Pure adenocarcinomas of the urothelial tract are rare and are distinguished by urachal or nonurachal origins. The urachus degenerates after embryogenesis to form the median umbilical ligament (also called the Xander ligament); adenocarcinomas arising from these remnants tend to have a better prognosis than the nonurachal adenocarcinomas.
Our discussion will focus on the predominant histologic subtype, transitional urothelial cell carcinoma.
Comprehensive Gene Expression Profiling for Identification of Multiple Molecular Subtypes of MIBC
The categorization and nomenclature used to describe urothelial cancer subtypes has recently shifted beyond histologic classification toward intrinsic subtypes, with hopes that it will more accurately reflect tumor biology and clinical outcomes. Several groups have conducted comprehensive whole-genome expression profiling of high-grade bladder cancer or MIBC.
Regardless of study-specific terminology, several common biological trends have emerged (Figure 1).
Figure 1Muscle-invasive bladder cancer subtypes with integrated analysis linking both histologic origins, commonly observed molecular abnormalities, and clinicopathologic phenotypes. Generalized comparisons across each urothelial subtype from Lund University (Lund),
studies are represented. Selected common molecular and clinicopathologic features generally associated with each subtype are also presented. EMT = epithelial to mesenchymal; GU = genomically unstable; SCC = squamous cell carcinoma; UroB = urobasal B; for expansion of gene symbols, see www.genenames.org.
Basal tumors are associated with squamous or sarcomatoid differentiation, advanced-stage or metastatic disease at presentation, and a more aggressive clinical course.
Luminal tumors commonly contain papillary features and harbor sequence variations similar to those observed in NMIBC (such as FGFR3), raising suspicion that these malignancies develop from NMIBC.
This concept is supported by lineage tracing studies in preclinical models that identify the origin of tumor cells. These studies indicate that basal tumors arise from urothelial basal cells, and luminal tumors originate from luminal or intermediate cells from the urothelium (Figure 1).

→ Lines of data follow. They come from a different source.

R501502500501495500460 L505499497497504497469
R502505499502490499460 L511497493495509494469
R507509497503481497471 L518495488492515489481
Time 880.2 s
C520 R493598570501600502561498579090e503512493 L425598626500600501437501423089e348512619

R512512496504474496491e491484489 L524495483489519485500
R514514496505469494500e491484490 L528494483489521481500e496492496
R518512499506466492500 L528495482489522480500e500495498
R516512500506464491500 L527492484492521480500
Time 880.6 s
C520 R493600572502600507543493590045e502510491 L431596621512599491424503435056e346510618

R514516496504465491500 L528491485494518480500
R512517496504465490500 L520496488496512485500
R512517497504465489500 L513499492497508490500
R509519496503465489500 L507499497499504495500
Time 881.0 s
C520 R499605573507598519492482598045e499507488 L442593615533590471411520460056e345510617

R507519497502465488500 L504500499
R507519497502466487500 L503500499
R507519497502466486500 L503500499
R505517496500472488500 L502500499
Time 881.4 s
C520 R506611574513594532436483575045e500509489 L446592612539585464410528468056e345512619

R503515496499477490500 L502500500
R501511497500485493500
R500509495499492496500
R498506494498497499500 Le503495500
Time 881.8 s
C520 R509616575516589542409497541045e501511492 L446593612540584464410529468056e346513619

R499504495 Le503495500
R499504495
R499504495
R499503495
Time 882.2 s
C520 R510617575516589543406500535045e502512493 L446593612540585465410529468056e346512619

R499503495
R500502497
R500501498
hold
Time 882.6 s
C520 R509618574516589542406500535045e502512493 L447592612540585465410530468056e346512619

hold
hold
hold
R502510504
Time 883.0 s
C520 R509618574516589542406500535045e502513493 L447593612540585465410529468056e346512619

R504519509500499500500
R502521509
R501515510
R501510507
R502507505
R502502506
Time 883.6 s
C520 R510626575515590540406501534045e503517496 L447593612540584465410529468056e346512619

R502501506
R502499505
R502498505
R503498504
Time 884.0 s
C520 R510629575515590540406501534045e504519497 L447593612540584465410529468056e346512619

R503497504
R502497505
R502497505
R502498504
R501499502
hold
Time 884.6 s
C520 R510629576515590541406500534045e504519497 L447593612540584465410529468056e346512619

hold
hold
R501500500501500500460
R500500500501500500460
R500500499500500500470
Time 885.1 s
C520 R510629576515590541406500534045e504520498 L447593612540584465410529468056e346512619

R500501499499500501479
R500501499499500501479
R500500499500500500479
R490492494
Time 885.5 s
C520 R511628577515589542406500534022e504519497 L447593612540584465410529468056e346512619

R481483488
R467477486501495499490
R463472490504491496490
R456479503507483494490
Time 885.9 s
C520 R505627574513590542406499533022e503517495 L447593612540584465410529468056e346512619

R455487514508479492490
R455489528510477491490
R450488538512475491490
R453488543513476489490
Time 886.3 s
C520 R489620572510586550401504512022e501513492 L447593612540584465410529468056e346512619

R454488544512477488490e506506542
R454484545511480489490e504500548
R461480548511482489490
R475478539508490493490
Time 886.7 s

Basal and luminal MIBCs have distinct biological and clinical characteristics, and developing accessible, reliable, and affordable techniques to categorize intrinsic subtypes within MIBC are of great interest. In addition to tissue messenger RNA expression, basal and luminal subtypes of urothelial cancer can be differentiated using immunohistochemistry
Effect of MIBC Genetic Sequence Variations on Cell Cycle Regulation, Epigenetic Regulation, and Signaling Pathways
In 2014, the Cancer Genome Atlas (TCGA) Research Network released comprehensive profiling of 131 treatment-naive MIBC tumors that included sequencing data, DNA copy number, DNA methylation, messenger RNA expression, protein expression, microRNA expression, somatic sequence variations, and protein expression analysis.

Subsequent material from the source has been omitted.